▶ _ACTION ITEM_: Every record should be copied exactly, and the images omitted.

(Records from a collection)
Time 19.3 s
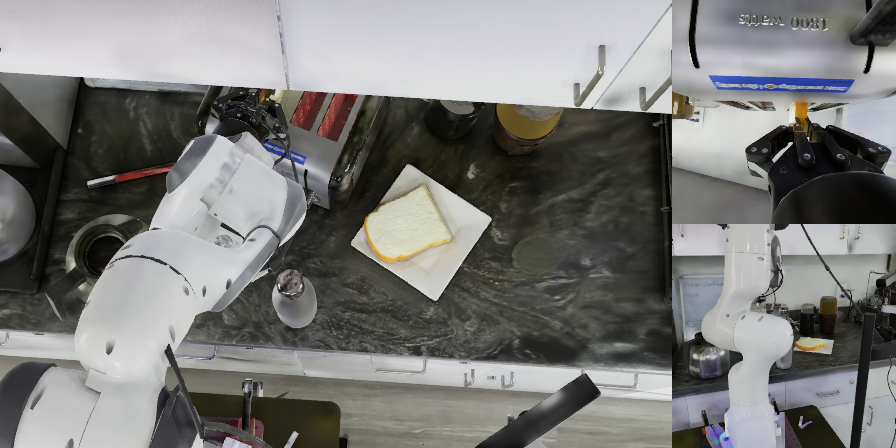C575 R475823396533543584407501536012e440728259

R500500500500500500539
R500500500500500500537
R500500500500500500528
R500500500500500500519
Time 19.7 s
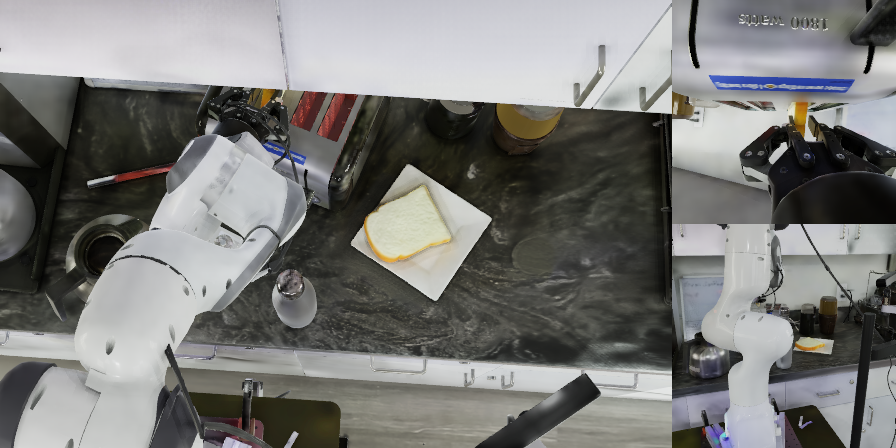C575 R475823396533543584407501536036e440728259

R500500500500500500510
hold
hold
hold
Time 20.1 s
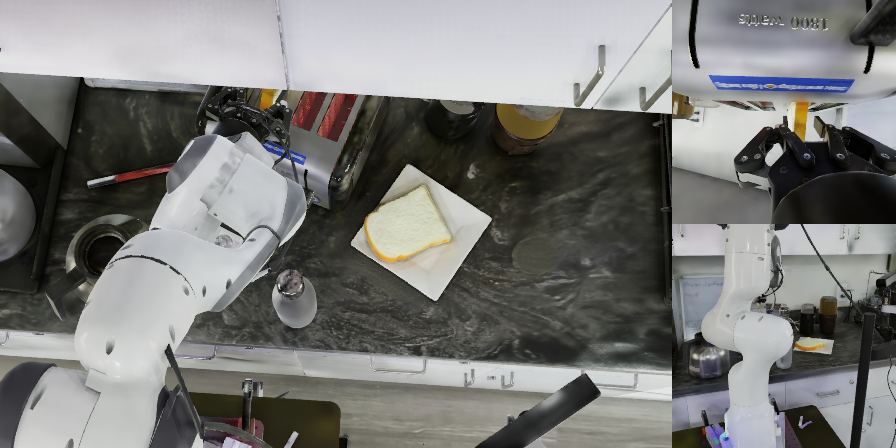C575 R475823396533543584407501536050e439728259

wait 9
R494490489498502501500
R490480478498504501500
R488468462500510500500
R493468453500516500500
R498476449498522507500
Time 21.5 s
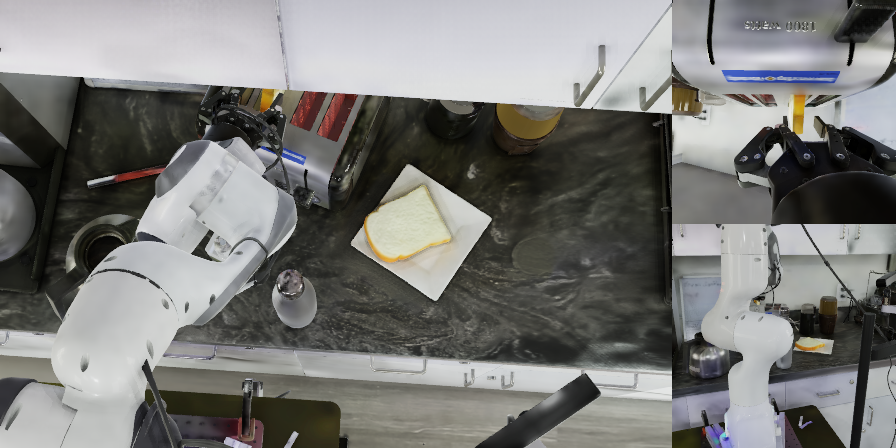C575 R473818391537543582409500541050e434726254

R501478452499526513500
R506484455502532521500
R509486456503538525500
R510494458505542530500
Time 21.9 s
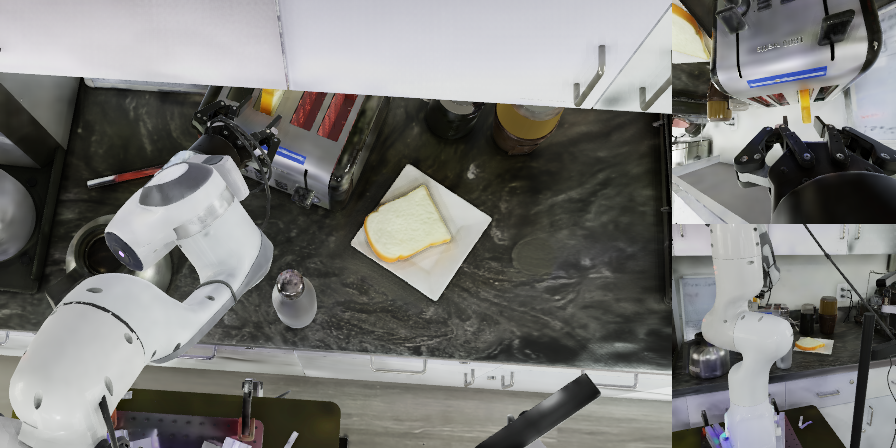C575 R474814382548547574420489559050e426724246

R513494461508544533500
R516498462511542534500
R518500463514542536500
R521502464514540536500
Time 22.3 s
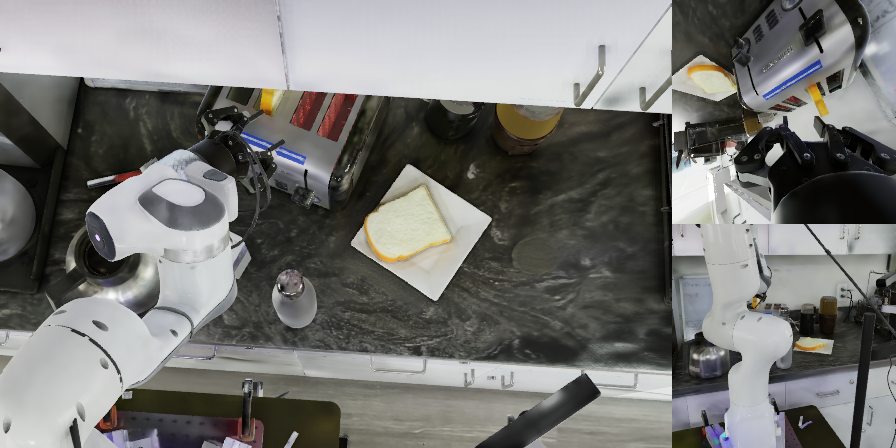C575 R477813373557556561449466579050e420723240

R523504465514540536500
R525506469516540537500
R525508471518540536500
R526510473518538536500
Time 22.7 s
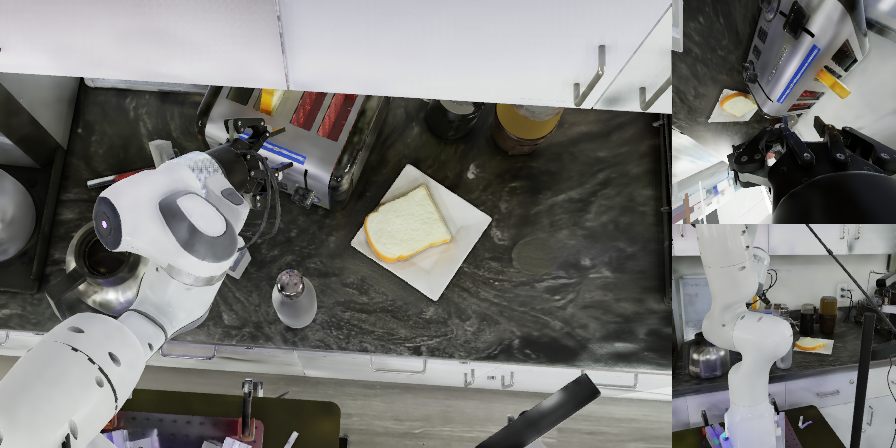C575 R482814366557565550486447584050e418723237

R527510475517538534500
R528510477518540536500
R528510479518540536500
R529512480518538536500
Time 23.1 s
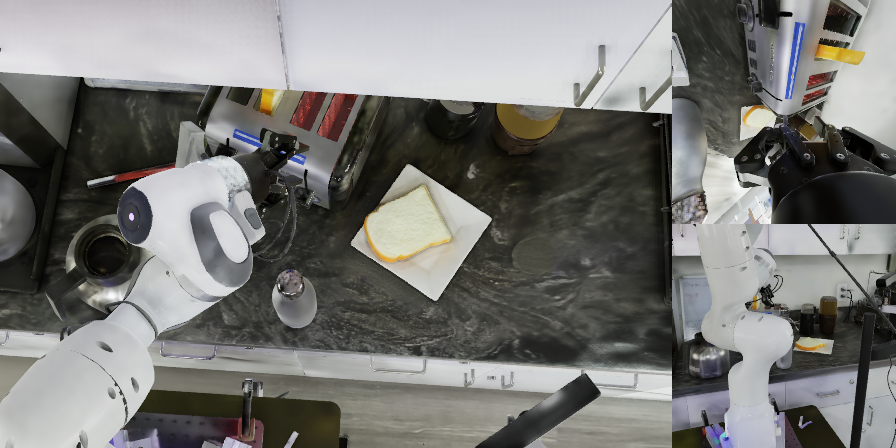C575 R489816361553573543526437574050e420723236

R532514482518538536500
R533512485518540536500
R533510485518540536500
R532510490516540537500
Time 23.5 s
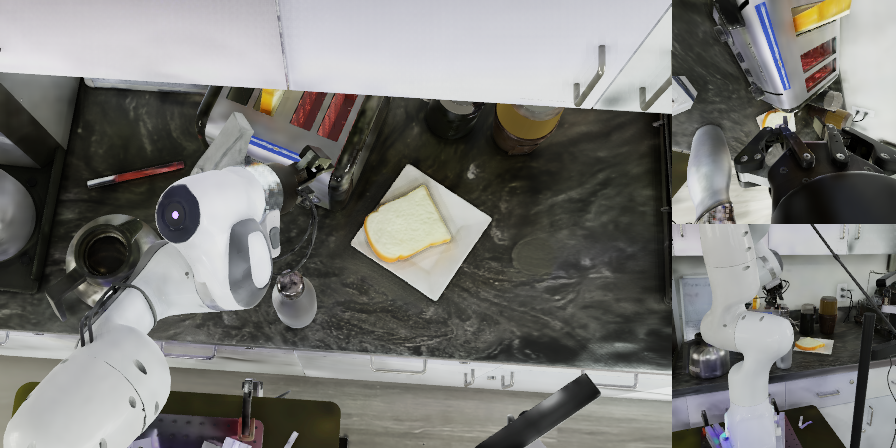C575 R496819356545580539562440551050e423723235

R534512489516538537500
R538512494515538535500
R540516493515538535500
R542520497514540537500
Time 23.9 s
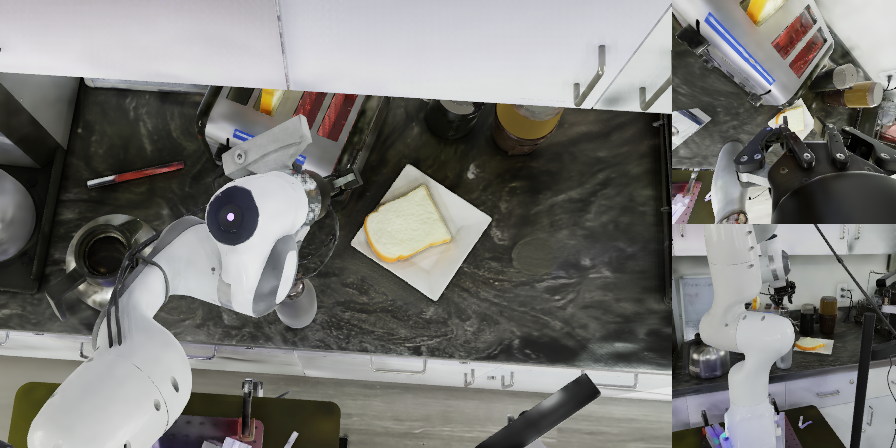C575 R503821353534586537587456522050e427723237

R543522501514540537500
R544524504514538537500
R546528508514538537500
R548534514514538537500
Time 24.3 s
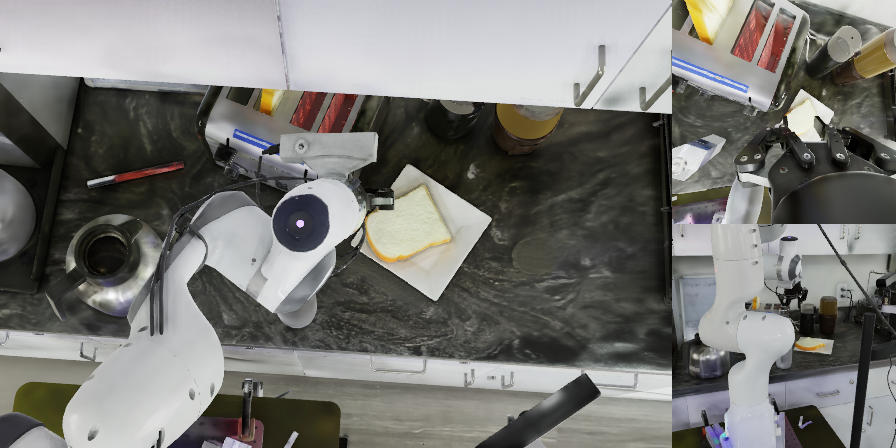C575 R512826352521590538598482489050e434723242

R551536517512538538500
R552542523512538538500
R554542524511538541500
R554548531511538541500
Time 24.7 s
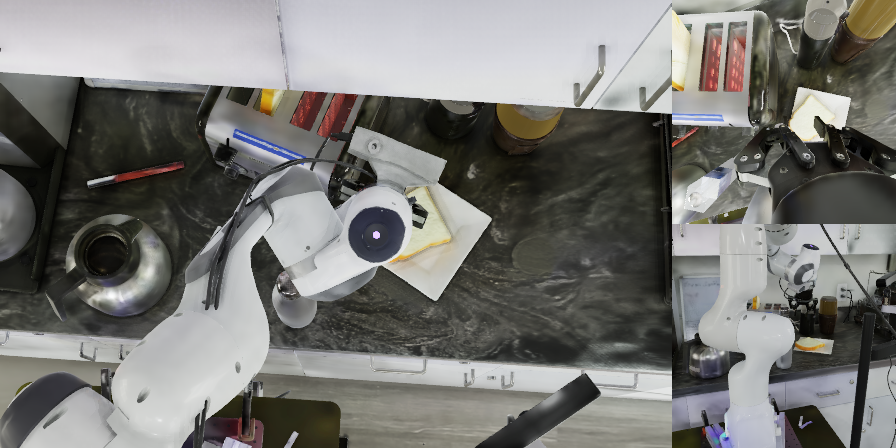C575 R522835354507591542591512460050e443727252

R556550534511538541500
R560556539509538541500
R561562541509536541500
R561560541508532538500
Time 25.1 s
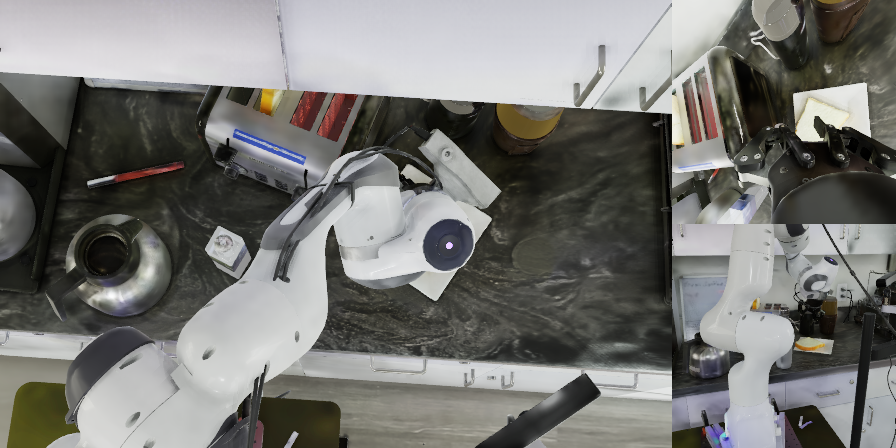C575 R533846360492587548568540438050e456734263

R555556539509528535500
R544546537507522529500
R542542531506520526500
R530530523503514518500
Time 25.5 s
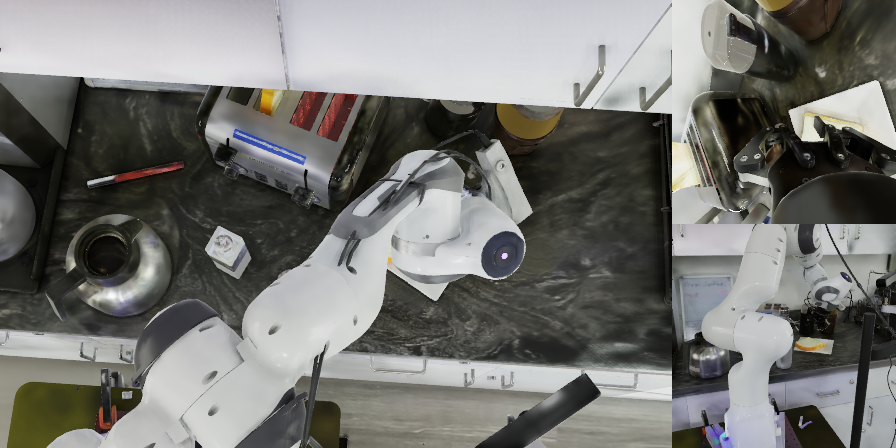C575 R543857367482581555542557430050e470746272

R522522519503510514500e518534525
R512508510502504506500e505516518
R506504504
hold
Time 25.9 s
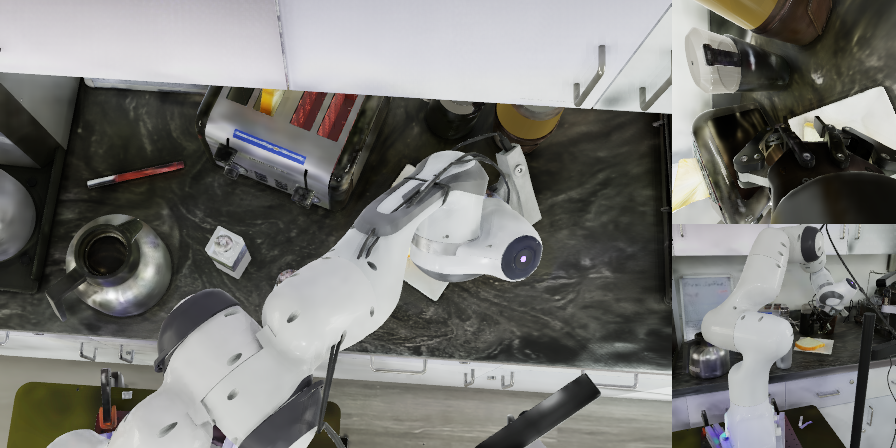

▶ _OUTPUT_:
Time 19.3 s
C575 R475823396533543584407501536012e440728259

R500500500500500500539
R500500500500500500537
R500500500500500500528
R500500500500500500519
Time 19.7 s
C575 R475823396533543584407501536036e440728259

R500500500500500500510
hold
hold
hold
Time 20.1 s
C575 R475823396533543584407501536050e439728259

wait 9
R494490489498502501500
R490480478498504501500
R488468462500510500500
R493468453500516500500
R498476449498522507500
Time 21.5 s
C575 R473818391537543582409500541050e434726254

R501478452499526513500
R506484455502532521500
R509486456503538525500
R510494458505542530500
Time 21.9 s
C575 R474814382548547574420489559050e426724246

R513494461508544533500
R516498462511542534500
R518500463514542536500
R521502464514540536500
Time 22.3 s
C575 R477813373557556561449466579050e420723240

R523504465514540536500
R525506469516540537500
R525508471518540536500
R526510473518538536500
Time 22.7 s
C575 R482814366557565550486447584050e418723237

R527510475517538534500
R528510477518540536500
R528510479518540536500
R529512480518538536500
Time 23.1 s
C575 R489816361553573543526437574050e420723236

R532514482518538536500
R533512485518540536500
R533510485518540536500
R532510490516540537500
Time 23.5 s
C575 R496819356545580539562440551050e423723235

R534512489516538537500
R538512494515538535500
R540516493515538535500
R542520497514540537500
Time 23.9 s
C575 R503821353534586537587456522050e427723237

R543522501514540537500
R544524504514538537500
R546528508514538537500
R548534514514538537500
Time 24.3 s
C575 R512826352521590538598482489050e434723242

R551536517512538538500
R552542523512538538500
R554542524511538541500
R554548531511538541500
Time 24.7 s
C575 R522835354507591542591512460050e443727252

R556550534511538541500
R560556539509538541500
R561562541509536541500
R561560541508532538500
Time 25.1 s
C575 R533846360492587548568540438050e456734263

R555556539509528535500
R544546537507522529500
R542542531506520526500
R530530523503514518500
Time 25.5 s
C575 R543857367482581555542557430050e470746272

R522522519503510514500e518534525
R512508510502504506500e505516518
R506504504
hold
Time 25.9 s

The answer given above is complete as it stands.